- Release poster
- Directed by: Brandon Dermer
- Screenplay by: Alisha Ketry
- Story by: Alisha Ketry; Brandon Dermer;
- Starring: Jillian Bell; Natalie Morales; Blake Anderson; Harvey Guillén; Kyle Newacheck; Karen Maruyama;
- Cinematography: Autumn Durald Arkapaw
- Edited by: Andrew Wilsak
- Music by: Danny Webber
- Distributed by: Decal
- Release date: November 4, 2022;
- Running time: 83 minutes
- Country: United States
- Language: English

= I'm Totally Fine =

2022 film

I'm Totally Fine is a 2022 science fiction comedy film, directed by Brandon Dermer and co-written with Alisha Ketry.

== Plot ==
After her best friend Jennifer's death, Vanessa goes on a vacation she was planning on taking with Jennifer to celebrate their natural soda company getting a distribution deal. On the first night, she gets drunk, takes Xanax, and passes out. The following morning, she finds Jennifer standing in her kitchen, claiming to be an alien who has been sent to Earth to study humans, and Vanessa is her test subject. She also tells Vanessa that since she has taken Jennifer's form, she has all of Jennifer's memories. Vanessa assumes that she is either dreaming or dying because of her drinking the night before, and goes along with the alien's research to discuss her friendship with Jennifer and receive closure on her death. However, when Vanessa reminisces about a Papa Roach concert she attended with Jennifer, saying that it was a special memory because it was the first time they saw the band, the alien reveals that Jennifer actually attended a Papa Roach concert with her sister the year before. Vanessa calls Jennifer's sister, who confirms this, and thus realizes that she is not hallucinating the alien.

Vanessa and the alien go to a gas station to see the soda from Jennifer and Vanessa's company on a store shelf, but Vanessa's car breaks down on the way. They end up getting help from a man Vanessa met earlier. Although Vanessa is cagey about trusting the man, the alien fully trusts him, and he drives them back to the house. The alien sees her first sunset.

Vanessa and the alien continue to discuss Vanessa's friendship with Jennifer. Vanessa says she always thought they were going to grow old together, and the alien tells her that wasn't going to happen: if Jennifer hadn't died, she and Vanessa would have gotten into a fight on this vacation and never speak to each other again. She tells Vanessa that she can see the future. A DJ arrives at the house for a party Vanessa and Jennifer were planning to throw that weekend. Vanessa and the alien agree to let the DJ play his set, and buy ecstasy off of him. They get high and bond.
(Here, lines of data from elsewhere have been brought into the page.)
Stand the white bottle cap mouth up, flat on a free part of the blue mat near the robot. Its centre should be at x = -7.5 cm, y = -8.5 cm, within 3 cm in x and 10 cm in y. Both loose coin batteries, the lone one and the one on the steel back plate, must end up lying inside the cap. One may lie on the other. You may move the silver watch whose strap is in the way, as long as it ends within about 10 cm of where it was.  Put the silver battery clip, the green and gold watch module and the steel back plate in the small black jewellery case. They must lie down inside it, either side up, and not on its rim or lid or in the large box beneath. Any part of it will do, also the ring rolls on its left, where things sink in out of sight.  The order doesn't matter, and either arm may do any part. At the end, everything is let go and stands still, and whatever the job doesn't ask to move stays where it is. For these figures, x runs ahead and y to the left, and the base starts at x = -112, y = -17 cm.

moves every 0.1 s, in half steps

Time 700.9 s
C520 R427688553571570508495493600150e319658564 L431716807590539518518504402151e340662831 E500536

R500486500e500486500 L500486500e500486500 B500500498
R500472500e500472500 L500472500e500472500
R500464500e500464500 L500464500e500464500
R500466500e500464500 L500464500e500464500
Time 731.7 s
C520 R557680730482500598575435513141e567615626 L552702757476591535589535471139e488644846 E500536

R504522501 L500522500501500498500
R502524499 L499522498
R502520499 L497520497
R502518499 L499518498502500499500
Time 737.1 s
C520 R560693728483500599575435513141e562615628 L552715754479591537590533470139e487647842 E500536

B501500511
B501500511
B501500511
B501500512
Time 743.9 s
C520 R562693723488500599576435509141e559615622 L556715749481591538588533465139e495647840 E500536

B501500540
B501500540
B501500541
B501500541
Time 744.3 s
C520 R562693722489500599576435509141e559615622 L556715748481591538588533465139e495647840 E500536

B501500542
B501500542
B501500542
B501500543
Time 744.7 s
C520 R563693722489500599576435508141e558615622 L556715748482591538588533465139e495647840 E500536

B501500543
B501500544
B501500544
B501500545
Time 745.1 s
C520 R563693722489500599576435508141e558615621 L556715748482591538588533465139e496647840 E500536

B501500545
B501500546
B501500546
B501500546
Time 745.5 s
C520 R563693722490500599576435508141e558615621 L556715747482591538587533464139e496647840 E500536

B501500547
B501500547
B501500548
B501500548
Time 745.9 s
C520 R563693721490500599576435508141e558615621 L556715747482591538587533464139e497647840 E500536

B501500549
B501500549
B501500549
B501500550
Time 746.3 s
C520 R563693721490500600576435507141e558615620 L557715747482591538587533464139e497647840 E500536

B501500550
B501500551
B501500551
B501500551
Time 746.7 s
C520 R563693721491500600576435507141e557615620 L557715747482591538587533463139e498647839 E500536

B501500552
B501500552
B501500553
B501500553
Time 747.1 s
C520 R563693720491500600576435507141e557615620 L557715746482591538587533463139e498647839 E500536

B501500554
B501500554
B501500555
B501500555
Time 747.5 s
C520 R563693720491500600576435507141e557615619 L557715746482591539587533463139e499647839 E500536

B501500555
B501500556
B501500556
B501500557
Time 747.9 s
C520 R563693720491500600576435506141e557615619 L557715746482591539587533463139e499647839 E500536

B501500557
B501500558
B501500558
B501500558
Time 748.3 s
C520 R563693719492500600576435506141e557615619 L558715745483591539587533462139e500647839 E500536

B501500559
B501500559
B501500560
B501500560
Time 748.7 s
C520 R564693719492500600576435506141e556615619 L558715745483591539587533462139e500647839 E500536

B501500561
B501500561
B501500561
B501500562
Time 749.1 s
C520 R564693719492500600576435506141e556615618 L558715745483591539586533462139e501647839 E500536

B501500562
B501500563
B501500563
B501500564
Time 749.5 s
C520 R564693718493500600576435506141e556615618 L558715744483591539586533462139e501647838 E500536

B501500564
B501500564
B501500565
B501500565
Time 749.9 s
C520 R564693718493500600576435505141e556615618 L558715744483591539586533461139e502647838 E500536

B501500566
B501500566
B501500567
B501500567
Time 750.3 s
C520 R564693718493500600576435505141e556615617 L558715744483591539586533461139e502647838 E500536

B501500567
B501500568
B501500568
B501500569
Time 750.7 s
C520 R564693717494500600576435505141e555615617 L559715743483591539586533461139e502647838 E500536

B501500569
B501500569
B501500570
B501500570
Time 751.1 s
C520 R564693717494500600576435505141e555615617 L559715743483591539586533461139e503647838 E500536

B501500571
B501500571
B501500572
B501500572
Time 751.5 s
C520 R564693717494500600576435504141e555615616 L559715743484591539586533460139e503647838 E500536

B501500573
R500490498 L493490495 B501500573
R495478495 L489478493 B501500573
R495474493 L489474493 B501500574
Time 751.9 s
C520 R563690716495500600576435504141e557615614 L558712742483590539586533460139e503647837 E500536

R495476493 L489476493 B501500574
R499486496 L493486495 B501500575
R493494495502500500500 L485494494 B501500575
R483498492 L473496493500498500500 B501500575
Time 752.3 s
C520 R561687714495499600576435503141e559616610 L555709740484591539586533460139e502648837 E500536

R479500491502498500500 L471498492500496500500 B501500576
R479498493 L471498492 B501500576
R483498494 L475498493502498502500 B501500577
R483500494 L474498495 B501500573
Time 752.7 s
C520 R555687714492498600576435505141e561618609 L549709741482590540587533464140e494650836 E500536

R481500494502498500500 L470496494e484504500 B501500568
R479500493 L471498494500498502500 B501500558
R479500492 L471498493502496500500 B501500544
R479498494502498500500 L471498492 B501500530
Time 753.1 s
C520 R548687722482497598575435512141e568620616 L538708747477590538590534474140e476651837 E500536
The following morning, the alien tells Vanessa that she has completed all of her research, so they can spend the day together. The two of them end up getting into an argument when the alien reveals to Vanessa that she lied about being able to see the future, hoping that telling her that she and Jennifer were going to have a falling out would make Vanessa feel better. The alien calls on her mother ship to pick her up early. Right before the mother ship arrives, Vanessa and the alien reconcile. Vanessa goes back into the house to give the alien a parting gift, but the alien is gone before Vanessa goes back outside. Vanessa heads home, feeling that she has finally gotten closure for Jennifer's death and is ready to move forward.

== Cast ==
- Jillian Bell as Vanessa
- Natalie Morales as Jennifer / The Alien
- Blake Anderson as Eric
- Harvey Guillén as DJ Twisted Bristle
- Kyle Newacheck as The Towny
- Karen Maruyama as Sandra

== Production ==
I'm Totally Fine was announced in February 2021. The film was shot in Temecula, California in November 2021, during the COVID-19 pandemic. The story was conceived from the director's experiences of COVID-19, when he struggled with uncertainty and anxiety but was "present and happy again" once he accepted that he had no control.

== Release ==
I'm Totally Fine was released on November 4, 2022.

== Reception ==

  Metacritic, which uses a weighted average, assigned the film a score of 62 out of 100, based on 7 critics, indicating "generally favorable" reviews.

RogerEbert.com rated the film 3 out of 4 and commented: "The best sci-fi illuminates darker corners of the human condition and screenwriter Alisha Ketry has crafted a sci-fi context illustrating the destabilizing experience of grief in thought-provoking ways."

Noel Murray from The Los Angeles Times wrote a positive review: "The leads have a wonderful chemistry, with Bell hitting the right notes of anger and confusion and Morales maintaining the alien’s comic deadpan. Everyone involved has clearly thought through how such a wild fantasy situation might play out — and more importantly, how it would feel."

Nadir Samara of Screen Rant argues the film has adequate production and performances, but lacks the spark needed for "a fun, sci-fi dramedy" and lacks chemistry between the lead characters.